Laughter has not always connoted joviality: in the Middle Ages it more often expressed scornful superiority or group-solidarity against non-conformity.3 It is no coincidence that the MHG word schimpf (jest, game) has developed into the NHG word Schimpf (affront, insult), since laughter was most often directed at people.

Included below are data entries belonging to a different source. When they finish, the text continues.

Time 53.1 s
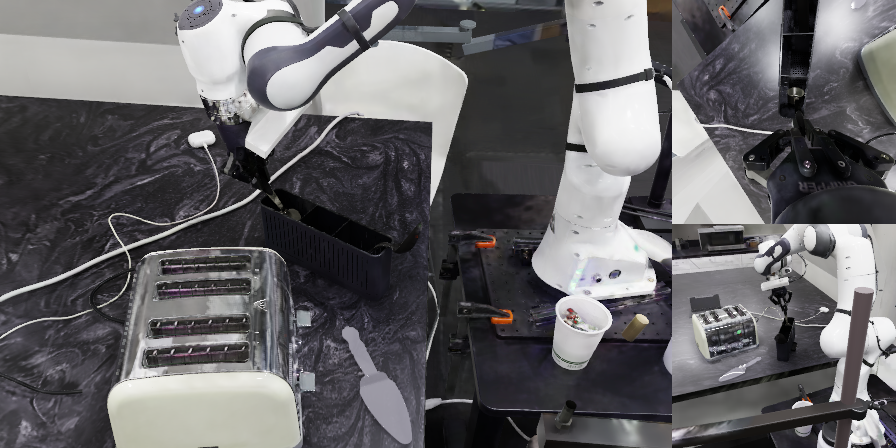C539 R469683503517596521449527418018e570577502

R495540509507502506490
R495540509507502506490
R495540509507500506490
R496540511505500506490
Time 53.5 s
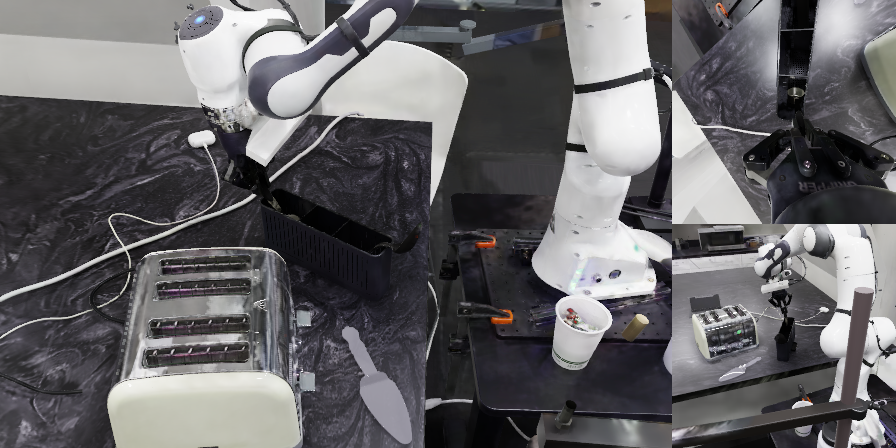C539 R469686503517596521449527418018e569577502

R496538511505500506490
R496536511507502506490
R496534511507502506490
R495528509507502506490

The MHG word laster, which was related to the verb *lahan (to blame), originally meant "reproach", a meaning still found in its modern verbal derivative lästern (to slander or blaspheme). During the course of this study we shall see the semantic development of the word laster from its original meaning of reproach or calumny to its present meaning of vice or moral turpitude, a development almost identical with that of the word turpitude itself. The Teutons strove to avoid not only laster, but also tadel and hôn. Although the modern word Tadel means reproof or reproach, the MHG word tadd is usually translated as defect. This is quite unnecessary, since medieval man drew very little distinction between defect and censure.4 The German expression ohne Furcht und Tadel, like English without fear and without reproach, was based on the French sans peur et sans reproche. Today we would rather think of Bayard as irre­proachable rather than merely as unreproached, but even in the Renaissance the distinction was not generally felt. Germanic warriors feared not only rebuke for cowardice, but also scorn for defeat. Derivatives of the word hôn, especially honir, hontage, honte, and honteus played an important role in the chansons de geste, which express much Germanic spirit with regard to honor and shame.

1 Chanson de Roland, VV. 302-305.
2 Aristotle, Rhetoric, II, 2 (trans. Cooper, p. 97).
3 St. Martin of Braga said, "Odibilem quoque hominem facit risus aut superbus et clarus (loud) aut malignus et furtivus aut alienis malis evocatus" Martin, Formula 4,27).
4 When Wolfram says that a fur-lined coat is free of tadel (Parzival, 228,7), he can mean either. The word is related to Old English tæl, tâl, ridicule, calumny, and tælen, têlan, to declare defective.